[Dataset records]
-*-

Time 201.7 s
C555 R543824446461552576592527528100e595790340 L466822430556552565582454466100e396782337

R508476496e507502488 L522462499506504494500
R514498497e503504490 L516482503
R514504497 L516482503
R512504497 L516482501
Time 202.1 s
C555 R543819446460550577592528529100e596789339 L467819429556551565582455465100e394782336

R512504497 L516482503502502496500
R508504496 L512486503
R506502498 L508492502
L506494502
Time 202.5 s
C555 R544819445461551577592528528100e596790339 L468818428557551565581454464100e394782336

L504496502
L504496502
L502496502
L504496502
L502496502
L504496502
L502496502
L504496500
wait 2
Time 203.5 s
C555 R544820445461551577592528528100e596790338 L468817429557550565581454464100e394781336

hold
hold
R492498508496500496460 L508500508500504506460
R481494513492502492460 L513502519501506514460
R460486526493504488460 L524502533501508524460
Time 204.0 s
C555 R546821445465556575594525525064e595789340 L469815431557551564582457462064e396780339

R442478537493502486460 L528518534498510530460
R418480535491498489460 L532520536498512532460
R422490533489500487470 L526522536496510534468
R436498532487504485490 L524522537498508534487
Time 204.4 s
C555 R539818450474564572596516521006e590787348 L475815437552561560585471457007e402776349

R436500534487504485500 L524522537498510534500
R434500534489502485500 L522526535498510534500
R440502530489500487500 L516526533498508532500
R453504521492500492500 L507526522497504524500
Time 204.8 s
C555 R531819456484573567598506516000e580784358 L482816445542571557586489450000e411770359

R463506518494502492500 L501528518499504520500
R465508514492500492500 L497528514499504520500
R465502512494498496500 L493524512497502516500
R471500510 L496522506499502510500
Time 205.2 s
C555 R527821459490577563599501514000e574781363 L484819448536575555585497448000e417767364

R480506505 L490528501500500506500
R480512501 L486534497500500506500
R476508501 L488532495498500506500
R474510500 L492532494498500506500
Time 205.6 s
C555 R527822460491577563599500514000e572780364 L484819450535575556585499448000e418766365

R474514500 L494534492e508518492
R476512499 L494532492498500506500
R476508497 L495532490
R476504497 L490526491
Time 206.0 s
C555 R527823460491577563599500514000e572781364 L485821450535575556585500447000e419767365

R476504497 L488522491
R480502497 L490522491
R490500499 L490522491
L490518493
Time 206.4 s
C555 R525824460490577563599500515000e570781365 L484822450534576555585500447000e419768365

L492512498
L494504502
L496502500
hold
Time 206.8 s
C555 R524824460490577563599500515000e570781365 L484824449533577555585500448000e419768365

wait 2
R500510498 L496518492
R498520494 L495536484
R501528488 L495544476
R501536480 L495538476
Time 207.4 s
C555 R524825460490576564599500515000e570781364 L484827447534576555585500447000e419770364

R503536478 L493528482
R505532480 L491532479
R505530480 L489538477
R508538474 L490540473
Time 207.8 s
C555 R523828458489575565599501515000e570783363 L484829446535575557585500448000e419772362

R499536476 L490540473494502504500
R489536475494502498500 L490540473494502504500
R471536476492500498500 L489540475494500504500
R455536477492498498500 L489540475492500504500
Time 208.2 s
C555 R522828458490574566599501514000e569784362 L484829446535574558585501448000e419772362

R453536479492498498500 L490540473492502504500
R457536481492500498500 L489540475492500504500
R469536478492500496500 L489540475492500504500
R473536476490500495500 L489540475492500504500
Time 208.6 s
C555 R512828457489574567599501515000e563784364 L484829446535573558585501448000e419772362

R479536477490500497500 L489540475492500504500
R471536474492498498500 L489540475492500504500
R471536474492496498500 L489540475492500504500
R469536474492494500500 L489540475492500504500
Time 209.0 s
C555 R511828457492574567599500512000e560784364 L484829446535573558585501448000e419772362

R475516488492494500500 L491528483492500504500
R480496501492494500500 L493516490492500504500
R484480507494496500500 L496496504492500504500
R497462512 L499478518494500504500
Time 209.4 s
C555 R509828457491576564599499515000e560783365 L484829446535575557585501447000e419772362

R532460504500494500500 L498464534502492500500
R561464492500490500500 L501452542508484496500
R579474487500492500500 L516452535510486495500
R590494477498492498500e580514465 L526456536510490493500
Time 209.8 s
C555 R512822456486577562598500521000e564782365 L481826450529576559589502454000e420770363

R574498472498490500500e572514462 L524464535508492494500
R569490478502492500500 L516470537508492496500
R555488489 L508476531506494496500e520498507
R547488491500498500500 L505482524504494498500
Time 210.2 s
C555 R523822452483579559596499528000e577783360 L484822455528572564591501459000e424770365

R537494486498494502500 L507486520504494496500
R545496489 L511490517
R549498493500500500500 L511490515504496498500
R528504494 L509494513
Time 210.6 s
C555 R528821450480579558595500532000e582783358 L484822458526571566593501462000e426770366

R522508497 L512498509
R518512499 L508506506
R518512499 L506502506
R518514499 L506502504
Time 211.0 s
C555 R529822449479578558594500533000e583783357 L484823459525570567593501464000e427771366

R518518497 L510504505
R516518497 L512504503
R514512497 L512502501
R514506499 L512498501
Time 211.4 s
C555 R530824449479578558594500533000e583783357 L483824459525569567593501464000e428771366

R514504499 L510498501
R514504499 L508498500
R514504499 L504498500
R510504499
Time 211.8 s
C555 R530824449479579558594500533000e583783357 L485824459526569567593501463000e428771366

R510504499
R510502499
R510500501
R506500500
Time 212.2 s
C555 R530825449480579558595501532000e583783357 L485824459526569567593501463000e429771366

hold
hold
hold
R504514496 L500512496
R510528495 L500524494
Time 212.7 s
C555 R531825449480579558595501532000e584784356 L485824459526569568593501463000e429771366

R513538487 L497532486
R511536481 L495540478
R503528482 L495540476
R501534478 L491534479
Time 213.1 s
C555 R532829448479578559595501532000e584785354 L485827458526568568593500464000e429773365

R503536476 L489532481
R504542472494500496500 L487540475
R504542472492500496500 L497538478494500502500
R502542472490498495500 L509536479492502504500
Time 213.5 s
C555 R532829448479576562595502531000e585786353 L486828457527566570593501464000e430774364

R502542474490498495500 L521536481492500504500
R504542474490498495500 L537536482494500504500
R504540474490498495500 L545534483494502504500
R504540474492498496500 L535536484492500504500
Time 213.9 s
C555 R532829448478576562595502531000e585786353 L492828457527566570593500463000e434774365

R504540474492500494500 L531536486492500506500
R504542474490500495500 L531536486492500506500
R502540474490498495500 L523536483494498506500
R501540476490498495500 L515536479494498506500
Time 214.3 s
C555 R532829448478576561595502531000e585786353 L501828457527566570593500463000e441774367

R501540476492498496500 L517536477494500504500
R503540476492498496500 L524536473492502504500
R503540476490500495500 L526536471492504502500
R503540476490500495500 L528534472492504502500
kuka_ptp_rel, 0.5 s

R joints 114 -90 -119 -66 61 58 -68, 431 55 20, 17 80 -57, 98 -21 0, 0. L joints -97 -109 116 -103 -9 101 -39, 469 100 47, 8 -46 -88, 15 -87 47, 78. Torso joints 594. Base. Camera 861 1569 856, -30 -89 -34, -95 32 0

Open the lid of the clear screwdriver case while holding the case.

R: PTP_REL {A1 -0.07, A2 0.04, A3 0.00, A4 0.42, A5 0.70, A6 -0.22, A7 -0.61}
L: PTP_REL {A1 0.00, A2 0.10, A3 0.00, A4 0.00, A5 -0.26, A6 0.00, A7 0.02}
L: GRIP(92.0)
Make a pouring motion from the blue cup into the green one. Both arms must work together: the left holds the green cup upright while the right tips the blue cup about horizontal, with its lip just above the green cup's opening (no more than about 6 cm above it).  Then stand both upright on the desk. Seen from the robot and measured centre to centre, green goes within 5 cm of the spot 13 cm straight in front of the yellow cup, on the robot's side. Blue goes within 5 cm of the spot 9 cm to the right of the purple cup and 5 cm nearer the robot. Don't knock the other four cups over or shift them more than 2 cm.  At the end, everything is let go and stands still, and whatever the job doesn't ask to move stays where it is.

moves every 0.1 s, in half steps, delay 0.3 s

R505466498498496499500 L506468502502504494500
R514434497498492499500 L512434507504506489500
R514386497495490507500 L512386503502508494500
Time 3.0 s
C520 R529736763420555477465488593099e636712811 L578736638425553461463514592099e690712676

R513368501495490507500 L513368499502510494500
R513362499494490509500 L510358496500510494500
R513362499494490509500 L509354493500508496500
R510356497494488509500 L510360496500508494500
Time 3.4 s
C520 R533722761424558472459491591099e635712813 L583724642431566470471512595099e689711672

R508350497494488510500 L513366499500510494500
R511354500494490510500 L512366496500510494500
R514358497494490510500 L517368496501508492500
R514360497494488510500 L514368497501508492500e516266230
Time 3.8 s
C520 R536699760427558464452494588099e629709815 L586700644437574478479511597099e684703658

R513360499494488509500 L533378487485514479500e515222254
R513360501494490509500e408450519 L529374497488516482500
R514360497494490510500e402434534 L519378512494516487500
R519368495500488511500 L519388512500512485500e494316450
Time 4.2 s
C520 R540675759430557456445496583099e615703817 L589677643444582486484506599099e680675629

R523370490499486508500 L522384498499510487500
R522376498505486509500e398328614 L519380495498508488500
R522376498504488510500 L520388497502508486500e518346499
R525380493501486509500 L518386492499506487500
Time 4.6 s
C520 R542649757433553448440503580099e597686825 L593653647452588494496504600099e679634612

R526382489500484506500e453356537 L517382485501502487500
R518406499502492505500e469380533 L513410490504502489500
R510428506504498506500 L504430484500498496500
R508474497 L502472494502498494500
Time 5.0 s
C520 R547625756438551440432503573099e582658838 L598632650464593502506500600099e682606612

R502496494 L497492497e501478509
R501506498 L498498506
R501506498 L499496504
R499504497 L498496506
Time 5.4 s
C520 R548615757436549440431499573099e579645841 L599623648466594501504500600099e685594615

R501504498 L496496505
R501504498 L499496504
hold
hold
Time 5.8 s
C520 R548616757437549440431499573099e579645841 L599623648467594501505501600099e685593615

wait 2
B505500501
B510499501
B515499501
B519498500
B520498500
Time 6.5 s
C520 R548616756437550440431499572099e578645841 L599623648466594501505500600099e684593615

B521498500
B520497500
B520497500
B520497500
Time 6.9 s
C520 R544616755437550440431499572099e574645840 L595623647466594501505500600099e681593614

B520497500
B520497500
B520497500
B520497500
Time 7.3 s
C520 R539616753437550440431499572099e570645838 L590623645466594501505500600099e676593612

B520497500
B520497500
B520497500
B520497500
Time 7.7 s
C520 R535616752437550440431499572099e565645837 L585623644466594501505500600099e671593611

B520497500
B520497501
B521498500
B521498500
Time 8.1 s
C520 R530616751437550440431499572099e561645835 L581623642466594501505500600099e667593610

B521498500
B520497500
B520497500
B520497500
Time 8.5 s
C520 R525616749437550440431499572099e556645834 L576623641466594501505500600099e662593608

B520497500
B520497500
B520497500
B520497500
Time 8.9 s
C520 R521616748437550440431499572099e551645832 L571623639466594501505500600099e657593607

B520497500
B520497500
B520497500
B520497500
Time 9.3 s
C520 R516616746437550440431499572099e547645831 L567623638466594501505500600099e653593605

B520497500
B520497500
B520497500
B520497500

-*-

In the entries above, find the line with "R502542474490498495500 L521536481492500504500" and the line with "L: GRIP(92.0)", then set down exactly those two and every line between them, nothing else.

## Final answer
R502542474490498495500 L521536481492500504500
R504542474490498495500 L537536482494500504500
R504540474490498495500 L545534483494502504500
R504540474492498496500 L535536484492500504500
Time 213.9 s
C555 R532829448478576562595502531000e585786353 L492828457527566570593500463000e434774365

R504540474492500494500 L531536486492500506500
R504542474490500495500 L531536486492500506500
R502540474490498495500 L523536483494498506500
R501540476490498495500 L515536479494498506500
Time 214.3 s
C555 R532829448478576561595502531000e585786353 L501828457527566570593500463000e441774367

R501540476492498496500 L517536477494500504500
R503540476492498496500 L524536473492502504500
R503540476490500495500 L526536471492504502500
R503540476490500495500 L528534472492504502500
kuka_ptp_rel, 0.5 s

R joints 114 -90 -119 -66 61 58 -68, 431 55 20, 17 80 -57, 98 -21 0, 0. L joints -97 -109 116 -103 -9 101 -39, 469 100 47, 8 -46 -88, 15 -87 47, 78. Torso joints 594. Base. Camera 861 1569 856, -30 -89 -34, -95 32 0

Open the lid of the clear screwdriver case while holding the case.

R: PTP_REL {A1 -0.07, A2 0.04, A3 0.00, A4 0.42, A5 0.70, A6 -0.22, A7 -0.61}
L: PTP_REL {A1 0.00, A2 0.10, A3 0.00, A4 0.00, A5 -0.26, A6 0.00, A7 0.02}
L: GRIP(92.0)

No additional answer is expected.